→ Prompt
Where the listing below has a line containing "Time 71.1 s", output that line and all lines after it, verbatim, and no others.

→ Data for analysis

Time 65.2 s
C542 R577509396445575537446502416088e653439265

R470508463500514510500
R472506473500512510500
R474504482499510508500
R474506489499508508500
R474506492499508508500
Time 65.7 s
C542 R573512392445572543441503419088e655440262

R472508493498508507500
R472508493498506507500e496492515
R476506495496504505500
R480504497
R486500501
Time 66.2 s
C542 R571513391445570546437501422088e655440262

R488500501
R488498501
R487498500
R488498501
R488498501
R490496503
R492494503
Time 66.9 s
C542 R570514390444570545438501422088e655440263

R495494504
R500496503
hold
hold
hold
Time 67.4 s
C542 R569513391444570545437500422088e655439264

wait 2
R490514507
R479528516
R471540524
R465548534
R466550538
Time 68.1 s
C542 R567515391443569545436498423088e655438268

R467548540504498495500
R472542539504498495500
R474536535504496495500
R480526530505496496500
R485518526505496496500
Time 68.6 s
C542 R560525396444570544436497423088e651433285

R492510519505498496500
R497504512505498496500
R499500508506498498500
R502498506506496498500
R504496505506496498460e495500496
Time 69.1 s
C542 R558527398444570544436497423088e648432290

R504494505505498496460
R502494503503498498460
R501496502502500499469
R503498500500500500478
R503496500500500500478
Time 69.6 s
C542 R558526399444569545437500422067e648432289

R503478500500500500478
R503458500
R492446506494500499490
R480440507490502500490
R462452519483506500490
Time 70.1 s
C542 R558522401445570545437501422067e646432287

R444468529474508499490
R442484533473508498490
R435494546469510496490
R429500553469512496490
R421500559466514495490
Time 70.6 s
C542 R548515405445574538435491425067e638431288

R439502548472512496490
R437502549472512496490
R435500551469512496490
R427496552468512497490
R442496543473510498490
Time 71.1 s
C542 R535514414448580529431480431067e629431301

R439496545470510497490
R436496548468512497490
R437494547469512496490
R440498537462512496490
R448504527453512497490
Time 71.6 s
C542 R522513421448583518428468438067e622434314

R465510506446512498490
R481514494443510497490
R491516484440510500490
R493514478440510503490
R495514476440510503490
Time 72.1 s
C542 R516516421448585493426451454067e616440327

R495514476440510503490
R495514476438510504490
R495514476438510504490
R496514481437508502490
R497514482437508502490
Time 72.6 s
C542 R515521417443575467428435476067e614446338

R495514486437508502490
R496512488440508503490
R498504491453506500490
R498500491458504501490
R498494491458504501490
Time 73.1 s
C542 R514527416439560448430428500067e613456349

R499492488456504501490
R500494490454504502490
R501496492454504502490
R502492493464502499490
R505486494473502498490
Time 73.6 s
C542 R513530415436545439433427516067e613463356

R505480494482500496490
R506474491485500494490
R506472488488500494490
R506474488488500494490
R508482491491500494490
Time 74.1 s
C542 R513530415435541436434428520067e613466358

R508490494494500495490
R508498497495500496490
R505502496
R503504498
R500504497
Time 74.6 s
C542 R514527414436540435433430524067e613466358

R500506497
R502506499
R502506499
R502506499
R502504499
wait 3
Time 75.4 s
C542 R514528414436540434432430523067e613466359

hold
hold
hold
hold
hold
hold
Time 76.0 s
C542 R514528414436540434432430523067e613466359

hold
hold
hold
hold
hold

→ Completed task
Time 71.1 s
C542 R535514414448580529431480431067e629431301

R439496545470510497490
R436496548468512497490
R437494547469512496490
R440498537462512496490
R448504527453512497490
Time 71.6 s
C542 R522513421448583518428468438067e622434314

R465510506446512498490
R481514494443510497490
R491516484440510500490
R493514478440510503490
R495514476440510503490
Time 72.1 s
C542 R516516421448585493426451454067e616440327

R495514476440510503490
R495514476438510504490
R495514476438510504490
R496514481437508502490
R497514482437508502490
Time 72.6 s
C542 R515521417443575467428435476067e614446338

R495514486437508502490
R496512488440508503490
R498504491453506500490
R498500491458504501490
R498494491458504501490
Time 73.1 s
C542 R514527416439560448430428500067e613456349

R499492488456504501490
R500494490454504502490
R501496492454504502490
R502492493464502499490
R505486494473502498490
Time 73.6 s
C542 R513530415436545439433427516067e613463356

R505480494482500496490
R506474491485500494490
R506472488488500494490
R506474488488500494490
R508482491491500494490
Time 74.1 s
C542 R513530415435541436434428520067e613466358

R508490494494500495490
R508498497495500496490
R505502496
R503504498
R500504497
Time 74.6 s
C542 R514527414436540435433430524067e613466358

R500506497
R502506499
R502506499
R502506499
R502504499
wait 3
Time 75.4 s
C542 R514528414436540434432430523067e613466359

hold
hold
hold
hold
hold
hold
Time 76.0 s
C542 R514528414436540434432430523067e613466359

hold
hold
hold
hold
hold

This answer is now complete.